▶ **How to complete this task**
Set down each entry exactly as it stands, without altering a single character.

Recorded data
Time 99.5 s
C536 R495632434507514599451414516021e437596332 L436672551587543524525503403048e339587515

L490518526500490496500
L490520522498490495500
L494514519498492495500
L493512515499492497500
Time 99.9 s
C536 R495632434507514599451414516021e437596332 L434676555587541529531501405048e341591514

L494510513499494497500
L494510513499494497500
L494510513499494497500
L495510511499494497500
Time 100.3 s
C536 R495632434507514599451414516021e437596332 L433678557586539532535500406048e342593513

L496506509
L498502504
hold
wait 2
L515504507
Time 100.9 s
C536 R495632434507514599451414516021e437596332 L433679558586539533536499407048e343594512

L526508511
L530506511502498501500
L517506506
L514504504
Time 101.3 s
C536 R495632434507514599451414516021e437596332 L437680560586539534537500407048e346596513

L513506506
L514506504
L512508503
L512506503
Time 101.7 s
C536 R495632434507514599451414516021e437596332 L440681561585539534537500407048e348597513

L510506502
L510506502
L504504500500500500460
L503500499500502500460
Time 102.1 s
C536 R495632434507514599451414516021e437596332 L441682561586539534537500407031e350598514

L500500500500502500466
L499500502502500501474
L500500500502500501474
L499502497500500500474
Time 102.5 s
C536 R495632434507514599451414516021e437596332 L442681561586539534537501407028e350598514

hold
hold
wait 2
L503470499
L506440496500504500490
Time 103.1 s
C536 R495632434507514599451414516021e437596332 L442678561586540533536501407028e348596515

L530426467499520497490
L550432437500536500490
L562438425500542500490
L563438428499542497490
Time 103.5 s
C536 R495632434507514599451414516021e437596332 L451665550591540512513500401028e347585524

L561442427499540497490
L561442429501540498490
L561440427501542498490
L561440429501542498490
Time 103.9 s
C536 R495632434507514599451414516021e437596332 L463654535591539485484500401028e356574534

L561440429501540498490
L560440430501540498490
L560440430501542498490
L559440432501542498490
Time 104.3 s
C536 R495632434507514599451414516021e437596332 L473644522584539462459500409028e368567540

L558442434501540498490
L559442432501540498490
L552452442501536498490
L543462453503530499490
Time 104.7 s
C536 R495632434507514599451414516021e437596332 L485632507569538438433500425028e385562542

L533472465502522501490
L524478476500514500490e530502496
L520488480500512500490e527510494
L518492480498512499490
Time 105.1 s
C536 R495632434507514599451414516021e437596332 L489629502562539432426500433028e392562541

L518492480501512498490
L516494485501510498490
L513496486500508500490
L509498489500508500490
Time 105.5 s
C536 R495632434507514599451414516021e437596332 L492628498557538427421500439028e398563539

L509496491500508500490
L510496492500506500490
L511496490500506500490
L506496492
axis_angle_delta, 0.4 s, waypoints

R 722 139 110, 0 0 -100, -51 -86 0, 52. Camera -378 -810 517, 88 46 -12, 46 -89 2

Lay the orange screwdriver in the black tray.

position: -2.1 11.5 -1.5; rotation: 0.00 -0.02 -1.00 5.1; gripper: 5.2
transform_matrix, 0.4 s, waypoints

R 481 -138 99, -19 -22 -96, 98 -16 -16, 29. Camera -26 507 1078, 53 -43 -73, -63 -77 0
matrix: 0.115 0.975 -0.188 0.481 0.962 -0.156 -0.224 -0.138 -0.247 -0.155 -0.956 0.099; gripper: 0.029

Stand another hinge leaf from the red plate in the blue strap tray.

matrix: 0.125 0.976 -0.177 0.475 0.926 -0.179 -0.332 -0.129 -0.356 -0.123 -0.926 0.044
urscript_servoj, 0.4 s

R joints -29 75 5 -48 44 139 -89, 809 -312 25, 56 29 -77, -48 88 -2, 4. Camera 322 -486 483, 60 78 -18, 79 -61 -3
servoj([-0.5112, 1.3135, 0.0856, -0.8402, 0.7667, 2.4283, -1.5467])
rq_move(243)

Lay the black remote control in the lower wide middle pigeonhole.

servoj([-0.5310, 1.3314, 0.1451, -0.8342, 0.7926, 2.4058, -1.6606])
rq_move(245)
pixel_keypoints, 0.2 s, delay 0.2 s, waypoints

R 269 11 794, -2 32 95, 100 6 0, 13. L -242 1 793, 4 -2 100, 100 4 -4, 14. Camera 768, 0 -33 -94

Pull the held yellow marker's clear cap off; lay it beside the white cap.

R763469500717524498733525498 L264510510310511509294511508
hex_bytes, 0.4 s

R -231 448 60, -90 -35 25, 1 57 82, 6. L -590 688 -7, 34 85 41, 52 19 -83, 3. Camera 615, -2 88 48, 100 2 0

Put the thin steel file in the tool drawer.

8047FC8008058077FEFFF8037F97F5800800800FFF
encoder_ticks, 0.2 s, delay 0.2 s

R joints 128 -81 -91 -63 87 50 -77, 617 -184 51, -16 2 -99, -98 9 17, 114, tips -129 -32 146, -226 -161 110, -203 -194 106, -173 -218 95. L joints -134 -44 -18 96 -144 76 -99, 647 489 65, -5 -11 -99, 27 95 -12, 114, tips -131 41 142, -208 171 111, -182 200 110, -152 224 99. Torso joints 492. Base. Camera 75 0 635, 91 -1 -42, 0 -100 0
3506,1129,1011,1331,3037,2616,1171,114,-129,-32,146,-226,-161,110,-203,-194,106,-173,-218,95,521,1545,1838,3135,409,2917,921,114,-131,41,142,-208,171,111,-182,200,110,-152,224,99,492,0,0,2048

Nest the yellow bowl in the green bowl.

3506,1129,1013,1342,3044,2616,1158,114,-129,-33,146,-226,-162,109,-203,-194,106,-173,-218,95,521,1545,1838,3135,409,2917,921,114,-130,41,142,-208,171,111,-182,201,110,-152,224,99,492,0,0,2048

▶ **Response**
Time 99.5 s
C536 R495632434507514599451414516021e437596332 L436672551587543524525503403048e339587515

L490518526500490496500
L490520522498490495500
L494514519498492495500
L493512515499492497500
Time 99.9 s
C536 R495632434507514599451414516021e437596332 L434676555587541529531501405048e341591514

L494510513499494497500
L494510513499494497500
L494510513499494497500
L495510511499494497500
Time 100.3 s
C536 R495632434507514599451414516021e437596332 L433678557586539532535500406048e342593513

L496506509
L498502504
hold
wait 2
L515504507
Time 100.9 s
C536 R495632434507514599451414516021e437596332 L433679558586539533536499407048e343594512

L526508511
L530506511502498501500
L517506506
L514504504
Time 101.3 s
C536 R495632434507514599451414516021e437596332 L437680560586539534537500407048e346596513

L513506506
L514506504
L512508503
L512506503
Time 101.7 s
C536 R495632434507514599451414516021e437596332 L440681561585539534537500407048e348597513

L510506502
L510506502
L504504500500500500460
L503500499500502500460
Time 102.1 s
C536 R495632434507514599451414516021e437596332 L441682561586539534537500407031e350598514

L500500500500502500466
L499500502502500501474
L500500500502500501474
L499502497500500500474
Time 102.5 s
C536 R495632434507514599451414516021e437596332 L442681561586539534537501407028e350598514

hold
hold
wait 2
L503470499
L506440496500504500490
Time 103.1 s
C536 R495632434507514599451414516021e437596332 L442678561586540533536501407028e348596515

L530426467499520497490
L550432437500536500490
L562438425500542500490
L563438428499542497490
Time 103.5 s
C536 R495632434507514599451414516021e437596332 L451665550591540512513500401028e347585524

L561442427499540497490
L561442429501540498490
L561440427501542498490
L561440429501542498490
Time 103.9 s
C536 R495632434507514599451414516021e437596332 L463654535591539485484500401028e356574534

L561440429501540498490
L560440430501540498490
L560440430501542498490
L559440432501542498490
Time 104.3 s
C536 R495632434507514599451414516021e437596332 L473644522584539462459500409028e368567540

L558442434501540498490
L559442432501540498490
L552452442501536498490
L543462453503530499490
Time 104.7 s
C536 R495632434507514599451414516021e437596332 L485632507569538438433500425028e385562542

L533472465502522501490
L524478476500514500490e530502496
L520488480500512500490e527510494
L518492480498512499490
Time 105.1 s
C536 R495632434507514599451414516021e437596332 L489629502562539432426500433028e392562541

L518492480501512498490
L516494485501510498490
L513496486500508500490
L509498489500508500490
Time 105.5 s
C536 R495632434507514599451414516021e437596332 L492628498557538427421500439028e398563539

L509496491500508500490
L510496492500506500490
L511496490500506500490
L506496492
axis_angle_delta, 0.4 s, waypoints

R 722 139 110, 0 0 -100, -51 -86 0, 52. Camera -378 -810 517, 88 46 -12, 46 -89 2

Lay the orange screwdriver in the black tray.

position: -2.1 11.5 -1.5; rotation: 0.00 -0.02 -1.00 5.1; gripper: 5.2
transform_matrix, 0.4 s, waypoints

R 481 -138 99, -19 -22 -96, 98 -16 -16, 29. Camera -26 507 1078, 53 -43 -73, -63 -77 0
matrix: 0.115 0.975 -0.188 0.481 0.962 -0.156 -0.224 -0.138 -0.247 -0.155 -0.956 0.099; gripper: 0.029

Stand another hinge leaf from the red plate in the blue strap tray.

matrix: 0.125 0.976 -0.177 0.475 0.926 -0.179 -0.332 -0.129 -0.356 -0.123 -0.926 0.044
urscript_servoj, 0.4 s

R joints -29 75 5 -48 44 139 -89, 809 -312 25, 56 29 -77, -48 88 -2, 4. Camera 322 -486 483, 60 78 -18, 79 -61 -3
servoj([-0.5112, 1.3135, 0.0856, -0.8402, 0.7667, 2.4283, -1.5467])
rq_move(243)

Lay the black remote control in the lower wide middle pigeonhole.

servoj([-0.5310, 1.3314, 0.1451, -0.8342, 0.7926, 2.4058, -1.6606])
rq_move(245)
pixel_keypoints, 0.2 s, delay 0.2 s, waypoints

R 269 11 794, -2 32 95, 100 6 0, 13. L -242 1 793, 4 -2 100, 100 4 -4, 14. Camera 768, 0 -33 -94

Pull the held yellow marker's clear cap off; lay it beside the white cap.

R763469500717524498733525498 L264510510310511509294511508
hex_bytes, 0.4 s

R -231 448 60, -90 -35 25, 1 57 82, 6. L -590 688 -7, 34 85 41, 52 19 -83, 3. Camera 615, -2 88 48, 100 2 0

Put the thin steel file in the tool drawer.

8047FC8008058077FEFFF8037F97F5800800800FFF
encoder_ticks, 0.2 s, delay 0.2 s

R joints 128 -81 -91 -63 87 50 -77, 617 -184 51, -16 2 -99, -98 9 17, 114, tips -129 -32 146, -226 -161 110, -203 -194 106, -173 -218 95. L joints -134 -44 -18 96 -144 76 -99, 647 489 65, -5 -11 -99, 27 95 -12, 114, tips -131 41 142, -208 171 111, -182 200 110, -152 224 99. Torso joints 492. Base. Camera 75 0 635, 91 -1 -42, 0 -100 0
3506,1129,1011,1331,3037,2616,1171,114,-129,-32,146,-226,-161,110,-203,-194,106,-173,-218,95,521,1545,1838,3135,409,2917,921,114,-131,41,142,-208,171,111,-182,200,110,-152,224,99,492,0,0,2048

Nest the yellow bowl in the green bowl.

3506,1129,1013,1342,3044,2616,1158,114,-129,-33,146,-226,-162,109,-203,-194,106,-173,-218,95,521,1545,1838,3135,409,2917,921,114,-130,41,142,-208,171,111,-182,201,110,-152,224,99,492,0,0,2048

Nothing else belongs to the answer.